The runic text states that the stone was raised by a man named Tófi in memory of a woman named Þyrvé, which is normalized as Thyrve and sometimes as Thorvi. Thyrve is described as being his trutnik, a word meaning the wife or descendant of a trutin or "lord," which is transcribed into Old Norse as drotning and often translated as "lady." This same word is also used on DR 134 in Ravnkilde and translated as "lady." Tófi and Thyrve are also associated with Danish runestone DR 29 in Bække, which records that Tófi created a mound in honor of Thyrve, and DR 40 in Randbøl is a stone raised by Tófi in memory of his assistant named Þorgunnr. Thyrve was a common name of the period, and a different woman of that name is recorded on the Danish runestone DR 97 in Ålum.

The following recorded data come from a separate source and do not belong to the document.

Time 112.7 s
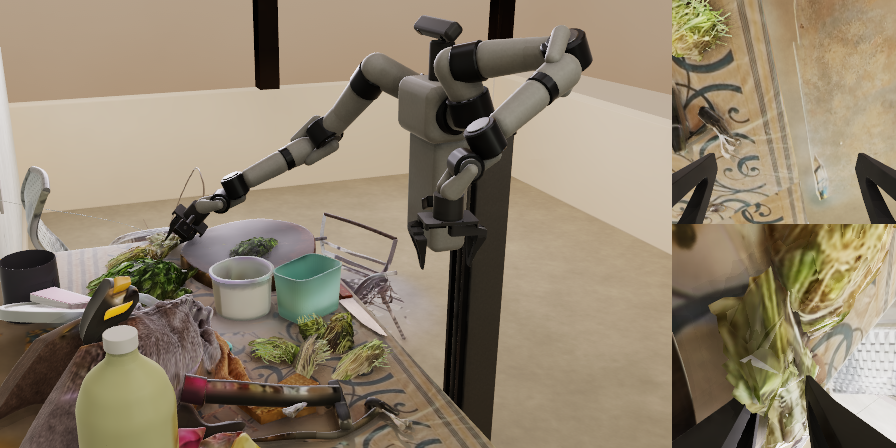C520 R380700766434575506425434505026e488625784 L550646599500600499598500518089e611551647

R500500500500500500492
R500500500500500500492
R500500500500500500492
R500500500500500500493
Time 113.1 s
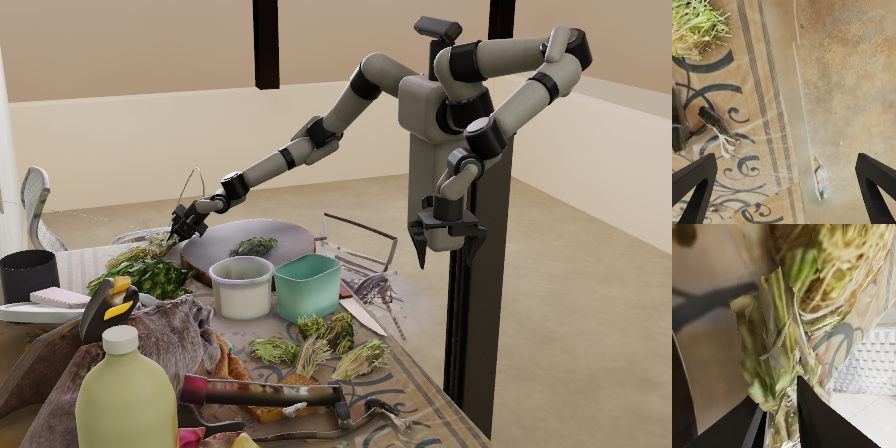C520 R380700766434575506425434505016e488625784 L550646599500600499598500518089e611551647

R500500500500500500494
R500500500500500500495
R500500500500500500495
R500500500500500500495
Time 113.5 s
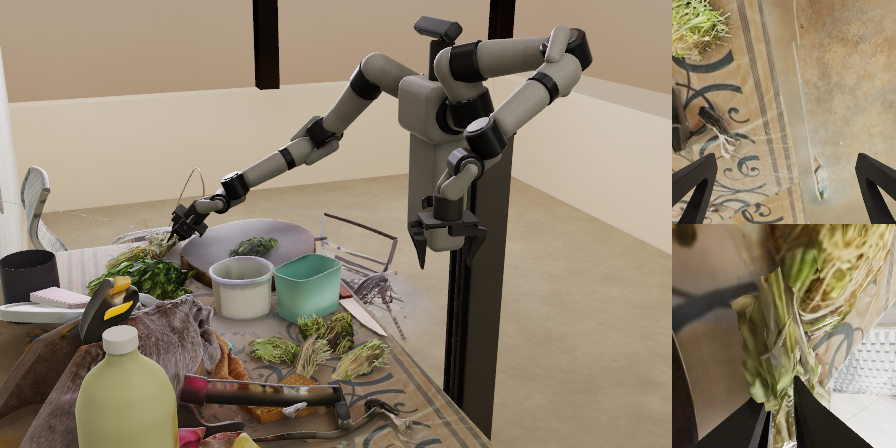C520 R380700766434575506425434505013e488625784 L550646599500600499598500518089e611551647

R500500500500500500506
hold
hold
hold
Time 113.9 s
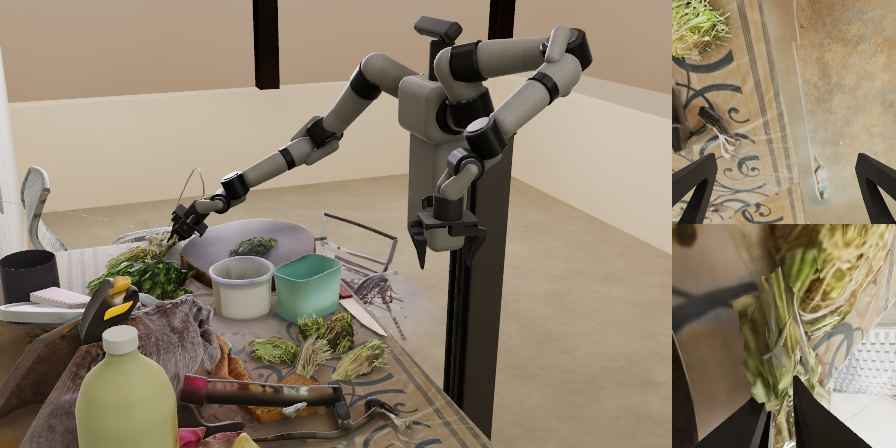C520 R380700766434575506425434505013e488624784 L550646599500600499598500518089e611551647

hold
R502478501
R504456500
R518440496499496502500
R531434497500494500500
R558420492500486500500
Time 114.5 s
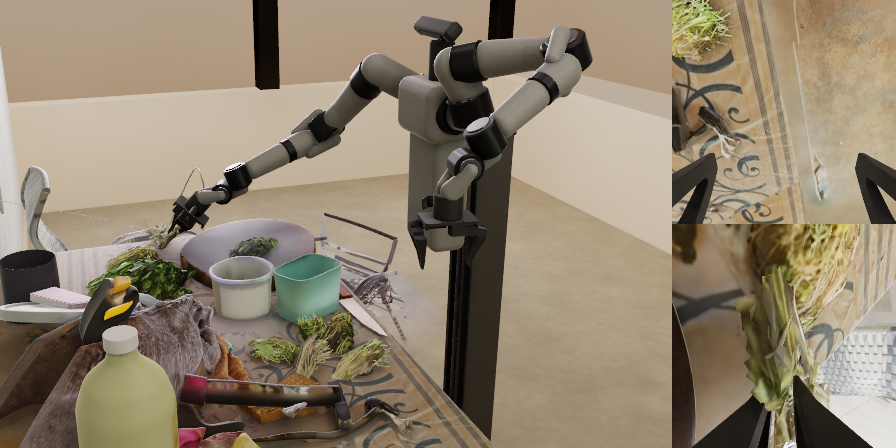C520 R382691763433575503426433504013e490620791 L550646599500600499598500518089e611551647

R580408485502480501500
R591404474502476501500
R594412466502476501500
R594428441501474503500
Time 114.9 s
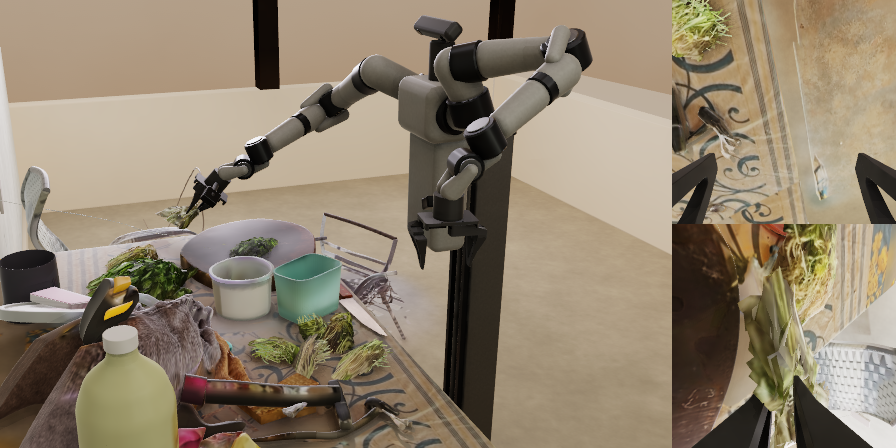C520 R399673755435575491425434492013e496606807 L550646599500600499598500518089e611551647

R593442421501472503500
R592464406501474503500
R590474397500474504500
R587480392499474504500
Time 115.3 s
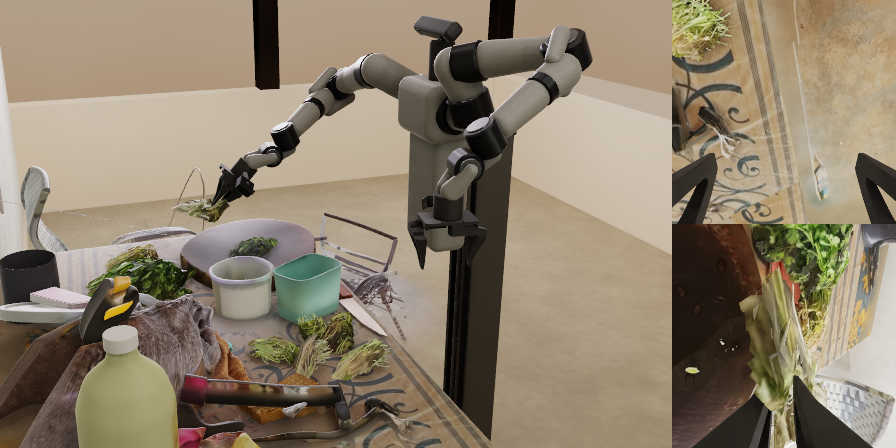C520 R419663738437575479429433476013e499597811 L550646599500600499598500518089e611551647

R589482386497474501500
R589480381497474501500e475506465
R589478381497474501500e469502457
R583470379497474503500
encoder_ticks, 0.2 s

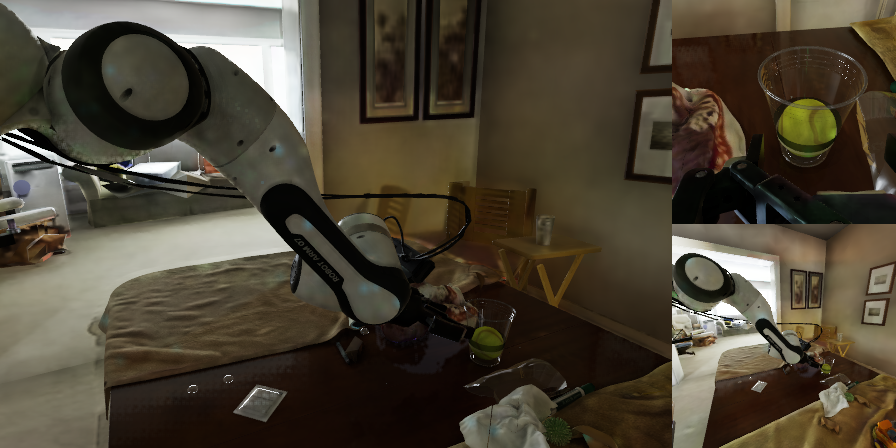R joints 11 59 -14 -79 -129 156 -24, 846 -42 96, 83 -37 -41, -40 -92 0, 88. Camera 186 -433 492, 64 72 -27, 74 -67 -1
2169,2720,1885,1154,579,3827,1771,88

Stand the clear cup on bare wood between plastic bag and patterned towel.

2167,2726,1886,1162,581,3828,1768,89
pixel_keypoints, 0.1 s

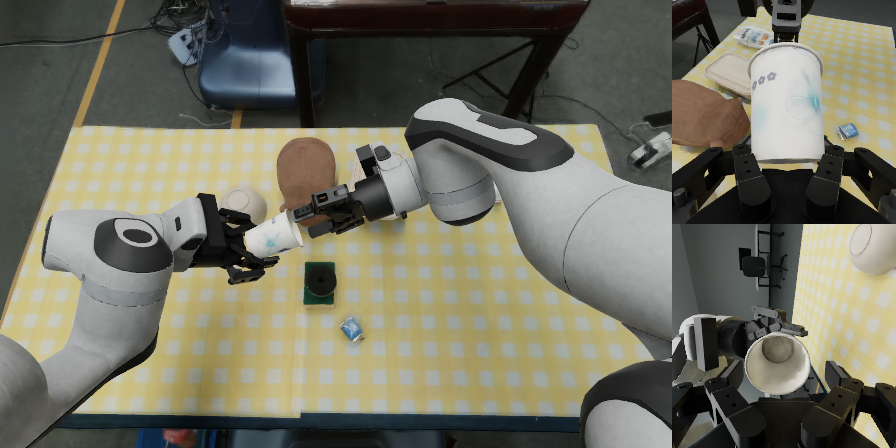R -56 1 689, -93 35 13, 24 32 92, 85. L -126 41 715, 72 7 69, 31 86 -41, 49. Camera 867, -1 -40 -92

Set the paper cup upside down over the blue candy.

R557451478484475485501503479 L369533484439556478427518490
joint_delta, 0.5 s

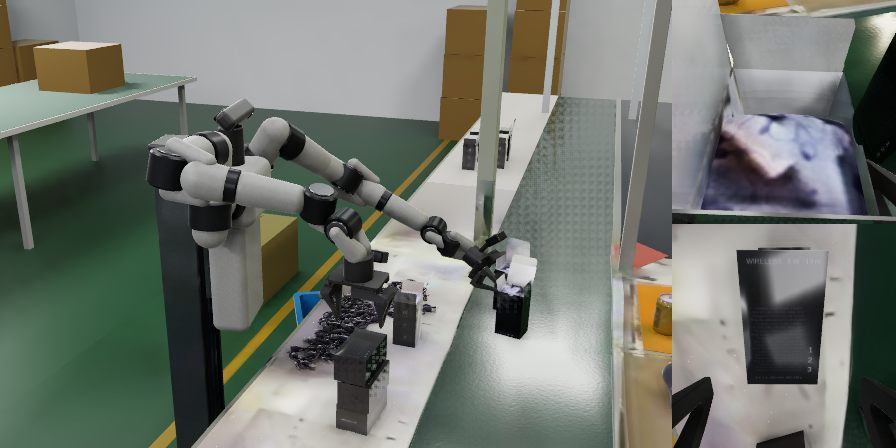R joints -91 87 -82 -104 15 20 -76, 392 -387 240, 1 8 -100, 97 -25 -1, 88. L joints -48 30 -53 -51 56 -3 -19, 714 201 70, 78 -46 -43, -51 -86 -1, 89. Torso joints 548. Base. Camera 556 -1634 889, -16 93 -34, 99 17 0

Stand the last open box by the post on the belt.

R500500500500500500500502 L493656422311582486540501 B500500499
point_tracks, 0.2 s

Because DR 26 is dated based upon stylistic and linguistic analysis from 900 to 950 C.E., it may also be possible that the Thyrve of DR 26 might also be the same woman that is recorded on DR 41 and DR 42 in Jelling, which describe a Thyra who is the wife of king Gorm the Old. If these Thyrve are the same woman, then the runestones may be a record of a dispute regarding inheritance between two competing Danish families. However, most scholars believe that it is more likely that DR 26 along with DR 29 refer to a different woman with the same name than the Thyra noted on the Jelling Stones DR 41 and DR 42.

The stone is known locally as the Læborgsten.